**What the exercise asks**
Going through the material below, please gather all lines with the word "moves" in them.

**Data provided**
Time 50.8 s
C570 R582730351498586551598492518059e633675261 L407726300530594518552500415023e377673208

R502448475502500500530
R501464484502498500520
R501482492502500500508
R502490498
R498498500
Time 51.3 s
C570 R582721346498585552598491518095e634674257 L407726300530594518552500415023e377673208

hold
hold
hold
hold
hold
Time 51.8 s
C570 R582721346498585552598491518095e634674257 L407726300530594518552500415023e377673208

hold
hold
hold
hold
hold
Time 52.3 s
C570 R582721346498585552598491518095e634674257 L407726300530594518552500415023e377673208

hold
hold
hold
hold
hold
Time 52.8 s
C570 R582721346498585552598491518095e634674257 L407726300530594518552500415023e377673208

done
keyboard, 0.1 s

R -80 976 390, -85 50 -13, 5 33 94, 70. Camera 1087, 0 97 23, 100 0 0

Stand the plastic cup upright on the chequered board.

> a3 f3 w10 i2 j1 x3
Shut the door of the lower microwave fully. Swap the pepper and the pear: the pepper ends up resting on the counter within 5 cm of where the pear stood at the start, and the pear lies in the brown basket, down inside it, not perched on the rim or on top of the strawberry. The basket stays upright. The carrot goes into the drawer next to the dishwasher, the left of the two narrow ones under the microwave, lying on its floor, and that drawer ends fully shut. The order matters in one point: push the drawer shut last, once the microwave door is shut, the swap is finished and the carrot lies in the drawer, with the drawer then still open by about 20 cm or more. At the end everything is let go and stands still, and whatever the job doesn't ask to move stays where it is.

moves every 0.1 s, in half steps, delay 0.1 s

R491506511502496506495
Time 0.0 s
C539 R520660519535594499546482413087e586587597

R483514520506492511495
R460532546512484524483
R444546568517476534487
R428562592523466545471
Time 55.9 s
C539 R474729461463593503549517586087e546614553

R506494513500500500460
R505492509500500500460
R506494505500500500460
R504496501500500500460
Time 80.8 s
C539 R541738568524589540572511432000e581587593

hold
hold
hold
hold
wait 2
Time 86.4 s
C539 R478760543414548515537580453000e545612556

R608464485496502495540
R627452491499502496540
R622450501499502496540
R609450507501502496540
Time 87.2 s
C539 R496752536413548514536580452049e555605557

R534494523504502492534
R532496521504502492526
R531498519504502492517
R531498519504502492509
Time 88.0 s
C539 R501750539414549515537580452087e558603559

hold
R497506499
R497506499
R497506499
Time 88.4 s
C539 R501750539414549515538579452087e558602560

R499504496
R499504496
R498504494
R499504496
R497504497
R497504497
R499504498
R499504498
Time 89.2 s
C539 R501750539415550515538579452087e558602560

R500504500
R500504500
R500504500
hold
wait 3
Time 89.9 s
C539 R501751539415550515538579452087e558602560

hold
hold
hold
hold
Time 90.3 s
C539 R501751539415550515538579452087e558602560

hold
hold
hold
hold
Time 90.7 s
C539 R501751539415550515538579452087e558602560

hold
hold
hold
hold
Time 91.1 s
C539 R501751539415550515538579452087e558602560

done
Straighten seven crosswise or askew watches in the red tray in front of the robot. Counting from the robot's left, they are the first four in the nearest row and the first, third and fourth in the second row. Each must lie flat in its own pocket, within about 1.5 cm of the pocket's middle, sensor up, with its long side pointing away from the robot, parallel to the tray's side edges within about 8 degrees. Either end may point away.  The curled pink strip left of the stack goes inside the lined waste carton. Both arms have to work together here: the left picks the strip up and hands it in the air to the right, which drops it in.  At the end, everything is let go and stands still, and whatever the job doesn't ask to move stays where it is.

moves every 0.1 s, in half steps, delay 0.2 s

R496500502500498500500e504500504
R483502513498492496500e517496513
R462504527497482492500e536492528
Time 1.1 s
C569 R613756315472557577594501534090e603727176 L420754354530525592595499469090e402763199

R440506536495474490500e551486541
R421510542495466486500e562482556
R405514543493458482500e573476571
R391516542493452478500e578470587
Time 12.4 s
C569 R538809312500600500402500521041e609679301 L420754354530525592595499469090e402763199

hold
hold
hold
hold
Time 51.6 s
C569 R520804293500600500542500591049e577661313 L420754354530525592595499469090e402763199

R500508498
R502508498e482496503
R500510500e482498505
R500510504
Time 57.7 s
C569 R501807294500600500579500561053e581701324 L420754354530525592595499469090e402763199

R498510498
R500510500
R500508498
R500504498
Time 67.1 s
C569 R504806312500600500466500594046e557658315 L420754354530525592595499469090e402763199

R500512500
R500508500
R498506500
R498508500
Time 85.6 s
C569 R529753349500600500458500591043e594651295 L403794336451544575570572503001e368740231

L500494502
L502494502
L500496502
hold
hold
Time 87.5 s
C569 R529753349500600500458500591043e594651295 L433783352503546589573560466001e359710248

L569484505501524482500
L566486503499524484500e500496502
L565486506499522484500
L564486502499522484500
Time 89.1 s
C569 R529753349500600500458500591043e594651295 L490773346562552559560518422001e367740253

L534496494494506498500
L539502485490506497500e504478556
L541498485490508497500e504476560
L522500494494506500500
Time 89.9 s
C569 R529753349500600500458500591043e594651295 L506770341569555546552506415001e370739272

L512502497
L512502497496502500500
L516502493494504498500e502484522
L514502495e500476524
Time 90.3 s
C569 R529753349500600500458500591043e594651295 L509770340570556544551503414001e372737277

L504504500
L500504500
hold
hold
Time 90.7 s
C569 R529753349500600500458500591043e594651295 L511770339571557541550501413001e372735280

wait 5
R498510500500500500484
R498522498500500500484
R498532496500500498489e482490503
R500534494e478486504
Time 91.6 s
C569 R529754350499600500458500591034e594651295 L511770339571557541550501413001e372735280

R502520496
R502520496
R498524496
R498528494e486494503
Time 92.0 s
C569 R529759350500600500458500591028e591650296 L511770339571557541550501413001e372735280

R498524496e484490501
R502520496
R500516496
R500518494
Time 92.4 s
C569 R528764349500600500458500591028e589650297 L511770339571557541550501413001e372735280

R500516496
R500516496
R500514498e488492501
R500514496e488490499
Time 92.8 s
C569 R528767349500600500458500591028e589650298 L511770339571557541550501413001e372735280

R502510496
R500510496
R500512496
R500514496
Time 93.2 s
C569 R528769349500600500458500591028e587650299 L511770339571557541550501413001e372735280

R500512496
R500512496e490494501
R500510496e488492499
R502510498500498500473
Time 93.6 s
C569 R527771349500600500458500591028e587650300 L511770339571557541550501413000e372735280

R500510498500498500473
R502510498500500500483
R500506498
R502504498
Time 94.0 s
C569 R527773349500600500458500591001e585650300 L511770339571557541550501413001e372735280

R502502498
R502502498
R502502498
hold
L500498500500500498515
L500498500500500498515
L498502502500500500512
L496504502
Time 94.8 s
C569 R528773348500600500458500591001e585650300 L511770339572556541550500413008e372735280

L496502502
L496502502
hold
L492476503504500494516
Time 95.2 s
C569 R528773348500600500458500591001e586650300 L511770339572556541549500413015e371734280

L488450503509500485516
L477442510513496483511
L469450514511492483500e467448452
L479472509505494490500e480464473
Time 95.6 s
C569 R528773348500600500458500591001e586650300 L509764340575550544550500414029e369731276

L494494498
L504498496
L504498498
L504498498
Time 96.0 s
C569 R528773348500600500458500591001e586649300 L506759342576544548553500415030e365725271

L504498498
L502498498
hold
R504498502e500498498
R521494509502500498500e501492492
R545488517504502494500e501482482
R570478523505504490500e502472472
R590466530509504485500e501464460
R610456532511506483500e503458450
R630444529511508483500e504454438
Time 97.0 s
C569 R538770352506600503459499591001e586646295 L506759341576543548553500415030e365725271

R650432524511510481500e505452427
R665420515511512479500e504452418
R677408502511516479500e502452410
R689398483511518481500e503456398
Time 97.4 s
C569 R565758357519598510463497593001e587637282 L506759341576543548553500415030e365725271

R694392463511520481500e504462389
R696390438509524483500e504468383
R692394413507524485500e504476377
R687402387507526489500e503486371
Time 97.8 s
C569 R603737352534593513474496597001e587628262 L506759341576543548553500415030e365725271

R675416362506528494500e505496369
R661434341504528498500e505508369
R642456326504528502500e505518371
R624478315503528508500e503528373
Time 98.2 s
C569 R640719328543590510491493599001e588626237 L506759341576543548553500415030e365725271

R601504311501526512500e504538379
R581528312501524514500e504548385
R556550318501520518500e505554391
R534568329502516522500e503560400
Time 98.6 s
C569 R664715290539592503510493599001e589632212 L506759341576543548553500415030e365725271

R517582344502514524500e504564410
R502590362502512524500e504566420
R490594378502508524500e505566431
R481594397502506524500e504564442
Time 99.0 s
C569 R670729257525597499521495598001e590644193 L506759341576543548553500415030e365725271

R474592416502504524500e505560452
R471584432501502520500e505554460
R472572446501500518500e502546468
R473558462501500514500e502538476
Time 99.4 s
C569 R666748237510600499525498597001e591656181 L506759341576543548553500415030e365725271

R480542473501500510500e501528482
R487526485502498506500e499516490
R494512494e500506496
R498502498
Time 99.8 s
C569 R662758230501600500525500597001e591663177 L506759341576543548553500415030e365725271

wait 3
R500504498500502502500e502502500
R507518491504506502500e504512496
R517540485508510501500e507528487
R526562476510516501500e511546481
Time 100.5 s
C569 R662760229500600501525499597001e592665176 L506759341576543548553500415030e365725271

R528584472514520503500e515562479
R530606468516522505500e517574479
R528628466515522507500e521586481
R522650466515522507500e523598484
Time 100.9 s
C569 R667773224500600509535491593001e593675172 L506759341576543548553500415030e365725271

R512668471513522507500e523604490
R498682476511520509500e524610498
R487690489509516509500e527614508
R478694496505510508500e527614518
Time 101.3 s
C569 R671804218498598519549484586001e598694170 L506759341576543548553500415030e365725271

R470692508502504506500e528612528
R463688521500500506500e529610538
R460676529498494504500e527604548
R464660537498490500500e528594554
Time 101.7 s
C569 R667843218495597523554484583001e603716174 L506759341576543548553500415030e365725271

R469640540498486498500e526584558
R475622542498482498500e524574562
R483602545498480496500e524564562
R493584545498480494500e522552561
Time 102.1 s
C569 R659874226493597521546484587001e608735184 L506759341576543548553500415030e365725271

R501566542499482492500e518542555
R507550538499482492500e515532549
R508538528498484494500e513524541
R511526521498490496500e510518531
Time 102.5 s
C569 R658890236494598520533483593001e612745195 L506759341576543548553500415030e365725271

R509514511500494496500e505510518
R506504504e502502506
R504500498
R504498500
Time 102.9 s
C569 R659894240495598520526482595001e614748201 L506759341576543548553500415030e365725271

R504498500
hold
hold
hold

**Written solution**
moves every 0.1 s, in half steps, delay 0.1 s
moves every 0.1 s, in half steps, delay 0.2 s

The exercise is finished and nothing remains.